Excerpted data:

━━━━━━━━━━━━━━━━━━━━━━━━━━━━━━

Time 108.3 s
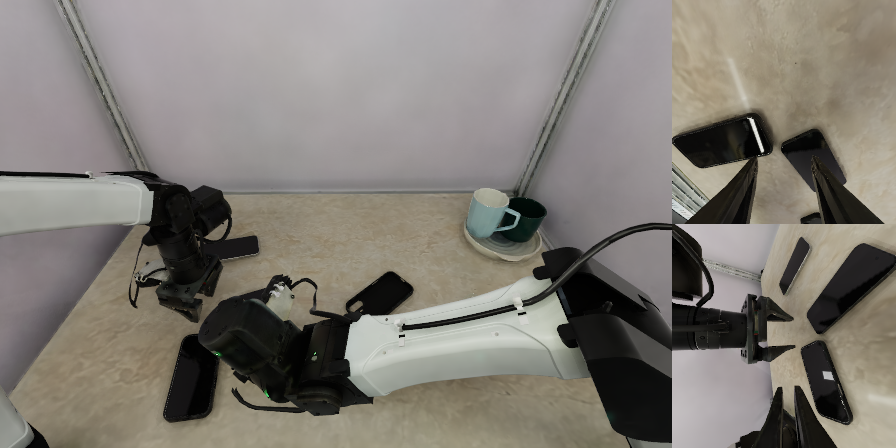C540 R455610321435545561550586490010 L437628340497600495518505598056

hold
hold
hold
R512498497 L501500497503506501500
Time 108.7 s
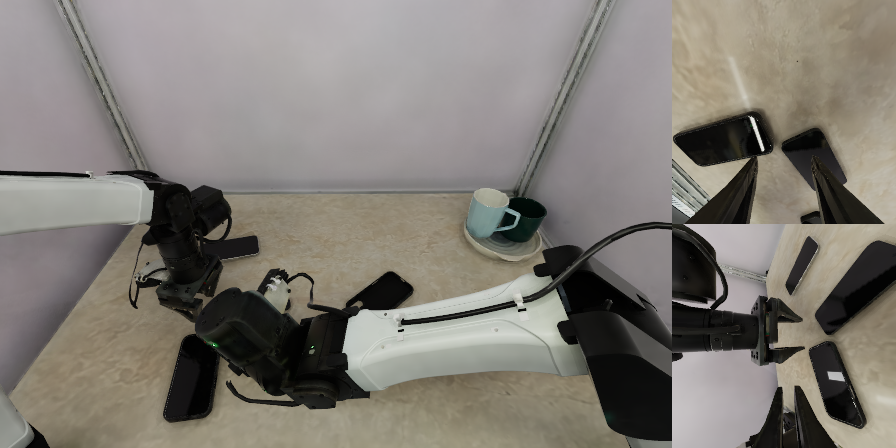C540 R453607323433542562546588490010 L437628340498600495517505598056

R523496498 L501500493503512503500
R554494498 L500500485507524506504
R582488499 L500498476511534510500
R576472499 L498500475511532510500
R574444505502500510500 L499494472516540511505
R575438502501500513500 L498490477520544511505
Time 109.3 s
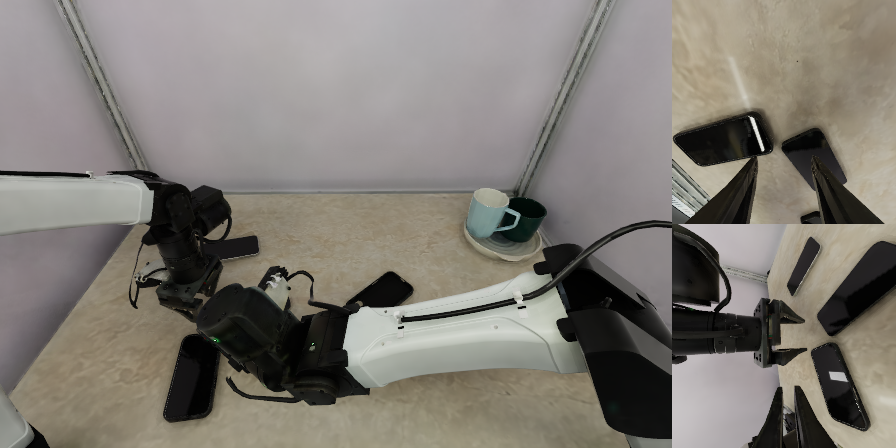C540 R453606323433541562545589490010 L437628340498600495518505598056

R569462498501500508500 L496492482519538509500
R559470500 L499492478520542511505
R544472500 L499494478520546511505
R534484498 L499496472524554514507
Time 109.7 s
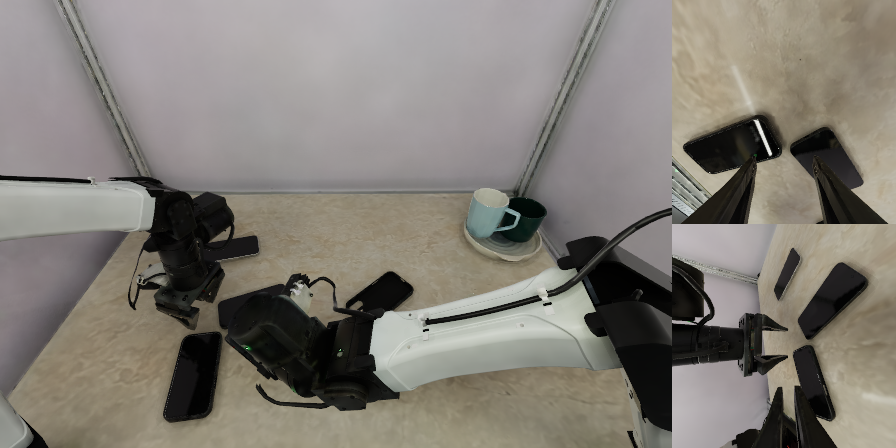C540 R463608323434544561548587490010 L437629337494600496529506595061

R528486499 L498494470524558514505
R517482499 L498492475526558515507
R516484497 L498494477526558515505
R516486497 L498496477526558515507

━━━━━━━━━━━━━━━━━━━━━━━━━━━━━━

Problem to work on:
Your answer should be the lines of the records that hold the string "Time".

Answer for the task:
Time 108.3 s
Time 108.7 s
Time 109.3 s
Time 109.7 s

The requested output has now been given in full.